Considering how the South Korean girl began to really know English more proficiently when she immigrated to the US and that it was only seven years after the fact, the South Korean girl actually had a high level of English. She spoke without much of a Korean accent at all; her sentences flowed readily and her vocabulary was plentiful. Apart from misusing articles, I could say that she was at near-native fluency (by the way, there are tons of languages such as Korean, Turkish, Russian, Georgian, Vietnamese, etc., where articles don’t exist. I have been in Istanbul for more than three years and I’ve met advanced level students of English who still leave out articles when they need them, or misuse articles).

I would have told the South Korean girl gently that she meant if someone could pass the salt and give her the salt shaker and not get a big laugh out of it. I would just act casual. I only know a few Korean words so who would I be to call her out on incorrectly using English articles?

I care about people more than their ability to speak English as anyone can agree that people are much more than the languages that they know. It’s enough to know that there are a lot of people studying English now in order to communicate and I think that English speakers ought to be more grateful and empathetic to those who take their precious time to learn English particularly to those who speak English nearly as well as their native languages. It’s a hard achievement.

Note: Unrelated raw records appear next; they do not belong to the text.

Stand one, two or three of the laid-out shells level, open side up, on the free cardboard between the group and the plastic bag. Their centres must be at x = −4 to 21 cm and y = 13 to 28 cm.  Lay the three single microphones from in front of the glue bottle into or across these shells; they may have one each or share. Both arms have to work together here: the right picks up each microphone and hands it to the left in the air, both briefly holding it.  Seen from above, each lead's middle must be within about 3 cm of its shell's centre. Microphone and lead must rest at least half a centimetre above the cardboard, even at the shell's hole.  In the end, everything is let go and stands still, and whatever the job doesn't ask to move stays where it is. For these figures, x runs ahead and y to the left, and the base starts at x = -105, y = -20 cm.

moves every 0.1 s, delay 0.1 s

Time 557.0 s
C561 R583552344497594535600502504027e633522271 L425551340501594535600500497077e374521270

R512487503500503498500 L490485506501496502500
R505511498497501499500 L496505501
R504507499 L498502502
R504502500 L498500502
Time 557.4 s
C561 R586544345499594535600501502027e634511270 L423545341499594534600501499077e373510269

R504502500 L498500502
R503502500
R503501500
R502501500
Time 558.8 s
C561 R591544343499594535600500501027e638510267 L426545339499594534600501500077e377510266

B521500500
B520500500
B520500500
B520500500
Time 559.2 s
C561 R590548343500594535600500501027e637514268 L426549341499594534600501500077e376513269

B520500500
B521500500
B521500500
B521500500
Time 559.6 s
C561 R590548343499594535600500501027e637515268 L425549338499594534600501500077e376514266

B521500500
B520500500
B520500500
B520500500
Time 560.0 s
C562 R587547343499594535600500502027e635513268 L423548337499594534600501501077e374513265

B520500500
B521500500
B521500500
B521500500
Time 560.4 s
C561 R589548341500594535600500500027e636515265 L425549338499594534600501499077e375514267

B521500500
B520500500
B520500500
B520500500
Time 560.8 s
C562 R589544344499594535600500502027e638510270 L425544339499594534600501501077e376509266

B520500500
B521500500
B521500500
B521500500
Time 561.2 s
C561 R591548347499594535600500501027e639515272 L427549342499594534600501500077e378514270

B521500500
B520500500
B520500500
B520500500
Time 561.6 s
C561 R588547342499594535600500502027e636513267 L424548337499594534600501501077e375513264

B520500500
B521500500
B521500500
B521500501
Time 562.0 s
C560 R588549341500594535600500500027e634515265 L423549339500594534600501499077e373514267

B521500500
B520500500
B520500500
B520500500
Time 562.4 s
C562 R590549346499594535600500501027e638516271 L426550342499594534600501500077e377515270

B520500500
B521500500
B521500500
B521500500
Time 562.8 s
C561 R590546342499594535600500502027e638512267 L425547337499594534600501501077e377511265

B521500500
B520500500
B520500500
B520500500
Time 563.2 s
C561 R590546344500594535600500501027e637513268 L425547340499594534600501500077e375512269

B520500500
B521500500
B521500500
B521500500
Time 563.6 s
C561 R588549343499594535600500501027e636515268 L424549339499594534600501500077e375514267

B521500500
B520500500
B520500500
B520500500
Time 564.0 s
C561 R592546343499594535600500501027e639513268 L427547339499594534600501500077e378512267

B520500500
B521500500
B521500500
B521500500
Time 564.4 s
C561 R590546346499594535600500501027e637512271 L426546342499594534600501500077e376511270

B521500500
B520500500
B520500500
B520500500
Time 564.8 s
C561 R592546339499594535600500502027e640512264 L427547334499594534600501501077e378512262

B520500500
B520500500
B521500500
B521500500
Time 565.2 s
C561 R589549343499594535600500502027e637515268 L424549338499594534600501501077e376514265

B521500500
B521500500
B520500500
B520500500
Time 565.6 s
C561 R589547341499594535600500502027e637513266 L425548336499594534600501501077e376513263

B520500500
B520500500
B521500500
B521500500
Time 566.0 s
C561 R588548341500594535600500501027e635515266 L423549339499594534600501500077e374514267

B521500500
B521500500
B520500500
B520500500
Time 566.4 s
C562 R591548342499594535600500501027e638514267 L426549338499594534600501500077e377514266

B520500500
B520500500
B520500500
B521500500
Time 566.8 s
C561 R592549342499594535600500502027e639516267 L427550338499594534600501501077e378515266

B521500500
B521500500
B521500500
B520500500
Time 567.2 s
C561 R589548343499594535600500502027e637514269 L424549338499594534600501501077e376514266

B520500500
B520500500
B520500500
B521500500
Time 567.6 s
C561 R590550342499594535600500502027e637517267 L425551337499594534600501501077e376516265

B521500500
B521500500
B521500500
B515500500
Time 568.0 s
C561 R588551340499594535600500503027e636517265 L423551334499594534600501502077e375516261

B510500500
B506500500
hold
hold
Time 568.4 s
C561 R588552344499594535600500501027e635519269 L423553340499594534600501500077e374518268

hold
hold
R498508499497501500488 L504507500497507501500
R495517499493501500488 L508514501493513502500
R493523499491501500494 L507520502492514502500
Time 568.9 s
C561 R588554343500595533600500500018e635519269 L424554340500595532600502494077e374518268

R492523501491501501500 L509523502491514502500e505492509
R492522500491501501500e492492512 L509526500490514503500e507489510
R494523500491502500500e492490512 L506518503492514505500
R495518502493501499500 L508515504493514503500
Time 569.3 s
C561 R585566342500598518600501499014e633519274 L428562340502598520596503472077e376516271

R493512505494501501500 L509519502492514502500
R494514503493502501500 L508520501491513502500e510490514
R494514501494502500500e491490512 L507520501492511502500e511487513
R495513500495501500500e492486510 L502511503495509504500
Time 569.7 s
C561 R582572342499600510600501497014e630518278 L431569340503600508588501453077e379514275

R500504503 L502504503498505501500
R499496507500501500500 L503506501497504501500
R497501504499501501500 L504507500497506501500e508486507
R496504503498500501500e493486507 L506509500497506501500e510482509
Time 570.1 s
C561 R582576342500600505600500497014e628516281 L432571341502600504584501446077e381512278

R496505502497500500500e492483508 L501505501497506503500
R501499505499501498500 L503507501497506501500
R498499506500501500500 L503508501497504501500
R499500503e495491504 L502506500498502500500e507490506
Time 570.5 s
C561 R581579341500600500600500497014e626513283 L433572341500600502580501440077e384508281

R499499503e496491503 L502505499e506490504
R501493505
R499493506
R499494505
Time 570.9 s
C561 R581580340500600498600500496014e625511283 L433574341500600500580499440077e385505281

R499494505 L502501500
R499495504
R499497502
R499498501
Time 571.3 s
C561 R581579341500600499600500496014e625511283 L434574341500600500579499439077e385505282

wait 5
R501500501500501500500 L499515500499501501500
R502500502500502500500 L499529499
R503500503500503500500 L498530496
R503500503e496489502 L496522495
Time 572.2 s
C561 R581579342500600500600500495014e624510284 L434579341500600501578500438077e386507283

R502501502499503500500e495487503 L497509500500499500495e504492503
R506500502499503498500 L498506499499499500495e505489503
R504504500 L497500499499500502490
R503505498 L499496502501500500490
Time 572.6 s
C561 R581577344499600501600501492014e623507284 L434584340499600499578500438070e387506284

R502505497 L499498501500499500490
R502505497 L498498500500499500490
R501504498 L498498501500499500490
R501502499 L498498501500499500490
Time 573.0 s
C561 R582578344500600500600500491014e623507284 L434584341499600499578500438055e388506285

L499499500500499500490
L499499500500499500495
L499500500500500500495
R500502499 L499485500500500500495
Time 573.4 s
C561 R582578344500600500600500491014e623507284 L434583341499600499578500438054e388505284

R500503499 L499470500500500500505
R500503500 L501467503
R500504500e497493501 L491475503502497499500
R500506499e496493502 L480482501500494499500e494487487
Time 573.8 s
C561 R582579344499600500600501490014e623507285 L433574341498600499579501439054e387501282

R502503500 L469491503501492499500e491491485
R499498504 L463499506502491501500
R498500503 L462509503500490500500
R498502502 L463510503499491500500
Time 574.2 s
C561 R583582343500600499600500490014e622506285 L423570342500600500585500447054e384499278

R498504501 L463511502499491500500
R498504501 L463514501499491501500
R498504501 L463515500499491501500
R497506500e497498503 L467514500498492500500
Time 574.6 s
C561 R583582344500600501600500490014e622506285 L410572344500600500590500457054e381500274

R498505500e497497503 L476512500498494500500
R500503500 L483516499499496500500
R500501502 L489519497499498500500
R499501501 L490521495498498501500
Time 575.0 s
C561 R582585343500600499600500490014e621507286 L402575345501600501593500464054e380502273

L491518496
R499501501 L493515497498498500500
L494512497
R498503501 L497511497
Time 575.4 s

For those who are not so good in English, I repeat, English speakers should care more about what the speaker is communicating more than care about how simple of complex the speaker’s sentence is. Listening for the sake of just picking out someone’s mistakes is like ridiculing the English learner and not showing the English learner compassion.

It’s about time that more English speakers were kinder to non-native English speakers. It’s okay to correct someone’s grammatical errors but sensitively and always keeping in mind first to listen to care about what the speaker wants to say and then politely mention the grammatical mistakes that were made.